Skip to content

Order mutations by declared phase, and statically detect same-phase version-overlap conflicts #128

@sourcehawk

Description

@sourcehawk

Context

Consumers assemble a resource by registering mutations in an explicit slice
(NewBuilder(baseline).WithMutation(a, b, c).Build()), and the application
order is positional: the slice order is the apply order, and later mutations
win on collision (EnsureEnvVar replaces by name). Each Mutation carries a
Feature version gate that decides whether it fires for the concrete
spec.version.

A representative consumer pipeline (camunda-operator, zeebe StatefulSet) is
layered by hand:

baseline (latest-version shape)
  -> defaults.*   (version-resolved: ContainerImage, ClusterEnv, JVMEnv, ExporterEnv, ...)
  -> compat.*     (version-gated rollbacks of the baseline: Pre8p5RestAPI, Pre8p9LivenessProbe, ...)
  -> overrides.*  (user-driven: ExtraEnv, PodLabels, PodAnnotations, Scheduling)
  -> ChecksumAnnotations (must be dead last)

The problem

The layering above is an implicit, positional contract maintained by hand in
the consumer's build function. Two concrete invariants from that pipeline that
are enforced only by where a line sits in the slice:

  • JVMEnv (no version gate) must be applied before overrides.ExtraEnv (no
    version gate) so a user can override JAVA_TOOL_OPTIONS.
  • ChecksumAnnotations (no version gate) must be last so operator-managed
    checksum keys always win.

Get the position wrong and a mutation silently shadows another with no
signal: build still succeeds, tests for the individual mutation still pass, and
the clobber only surfaces if a whole-resource golden happens to cover that exact
spec+version. Every code review of this pipeline spends effort eyeballing
registration order ("is this registered before ExtraEnv?").
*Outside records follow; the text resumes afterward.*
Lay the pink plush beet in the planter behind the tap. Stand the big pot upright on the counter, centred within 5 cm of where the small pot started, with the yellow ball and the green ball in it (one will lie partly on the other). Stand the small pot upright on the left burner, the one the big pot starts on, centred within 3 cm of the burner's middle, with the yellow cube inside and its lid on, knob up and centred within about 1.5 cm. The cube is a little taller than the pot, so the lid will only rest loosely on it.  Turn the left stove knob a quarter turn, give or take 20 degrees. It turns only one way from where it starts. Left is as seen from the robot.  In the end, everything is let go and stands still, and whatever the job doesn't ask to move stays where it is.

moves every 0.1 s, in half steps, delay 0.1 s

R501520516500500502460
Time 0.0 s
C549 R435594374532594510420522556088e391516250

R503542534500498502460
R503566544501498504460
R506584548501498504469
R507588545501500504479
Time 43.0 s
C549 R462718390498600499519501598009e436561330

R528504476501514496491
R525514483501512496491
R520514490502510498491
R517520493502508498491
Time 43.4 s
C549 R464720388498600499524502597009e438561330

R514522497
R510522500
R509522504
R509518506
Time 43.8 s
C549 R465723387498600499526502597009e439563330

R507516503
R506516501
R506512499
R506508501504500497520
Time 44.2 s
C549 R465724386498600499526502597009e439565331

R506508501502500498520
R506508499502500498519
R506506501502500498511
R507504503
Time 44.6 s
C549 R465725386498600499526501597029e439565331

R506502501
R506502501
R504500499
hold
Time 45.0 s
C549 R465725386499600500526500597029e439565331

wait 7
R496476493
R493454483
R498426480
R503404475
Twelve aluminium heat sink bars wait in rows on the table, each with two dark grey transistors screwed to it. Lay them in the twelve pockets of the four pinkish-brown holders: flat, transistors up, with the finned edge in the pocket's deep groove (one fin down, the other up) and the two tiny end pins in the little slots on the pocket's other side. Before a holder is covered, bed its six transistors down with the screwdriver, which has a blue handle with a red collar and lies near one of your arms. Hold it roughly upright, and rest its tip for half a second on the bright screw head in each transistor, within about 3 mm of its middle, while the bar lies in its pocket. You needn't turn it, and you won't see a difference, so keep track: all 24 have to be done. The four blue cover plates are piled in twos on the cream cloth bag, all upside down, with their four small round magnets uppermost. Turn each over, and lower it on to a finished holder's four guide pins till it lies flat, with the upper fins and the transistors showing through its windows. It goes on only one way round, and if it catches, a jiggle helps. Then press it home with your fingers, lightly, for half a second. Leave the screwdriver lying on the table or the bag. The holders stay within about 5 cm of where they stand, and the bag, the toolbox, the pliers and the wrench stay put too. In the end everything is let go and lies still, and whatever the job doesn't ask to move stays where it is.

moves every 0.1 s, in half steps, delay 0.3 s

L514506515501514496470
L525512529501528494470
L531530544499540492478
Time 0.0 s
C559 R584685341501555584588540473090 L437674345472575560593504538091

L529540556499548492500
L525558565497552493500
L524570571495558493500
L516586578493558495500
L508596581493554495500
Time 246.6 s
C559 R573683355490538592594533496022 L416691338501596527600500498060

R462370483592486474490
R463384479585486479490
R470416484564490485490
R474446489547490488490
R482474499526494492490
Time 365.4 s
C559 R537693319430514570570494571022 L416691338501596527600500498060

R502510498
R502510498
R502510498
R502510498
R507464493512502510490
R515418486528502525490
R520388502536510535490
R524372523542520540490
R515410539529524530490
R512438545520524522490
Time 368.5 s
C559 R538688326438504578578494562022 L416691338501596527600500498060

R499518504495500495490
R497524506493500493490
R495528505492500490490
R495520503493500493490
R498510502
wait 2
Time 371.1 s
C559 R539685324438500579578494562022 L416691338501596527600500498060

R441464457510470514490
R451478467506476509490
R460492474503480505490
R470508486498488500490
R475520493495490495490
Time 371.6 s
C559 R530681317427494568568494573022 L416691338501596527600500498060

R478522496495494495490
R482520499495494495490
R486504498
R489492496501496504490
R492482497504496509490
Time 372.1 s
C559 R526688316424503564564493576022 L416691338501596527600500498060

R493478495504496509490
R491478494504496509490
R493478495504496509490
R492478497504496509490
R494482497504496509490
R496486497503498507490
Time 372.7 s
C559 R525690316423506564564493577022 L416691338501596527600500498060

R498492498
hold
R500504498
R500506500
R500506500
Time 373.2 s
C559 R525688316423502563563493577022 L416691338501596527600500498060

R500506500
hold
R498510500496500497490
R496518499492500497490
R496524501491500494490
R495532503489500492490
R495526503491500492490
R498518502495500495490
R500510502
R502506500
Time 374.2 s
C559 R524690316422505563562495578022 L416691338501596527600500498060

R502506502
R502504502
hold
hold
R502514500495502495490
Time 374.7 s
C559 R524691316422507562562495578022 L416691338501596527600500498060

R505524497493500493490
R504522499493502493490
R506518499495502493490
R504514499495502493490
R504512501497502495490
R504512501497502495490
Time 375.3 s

Worth stating explicitly because it is the tempting wrong fix: version is not
the right ordering key.
Gates are ranges, not points (>= 8.8.0-alpha7 && < 8.9.0-alpha2), so they have no total order; at reconcile only one concrete
version exists and the matching mutations are usually mutually exclusive anyway;
and the no-gate overrides must apply last, not first. The real ordering key
is role/phase, with version used purely for gating.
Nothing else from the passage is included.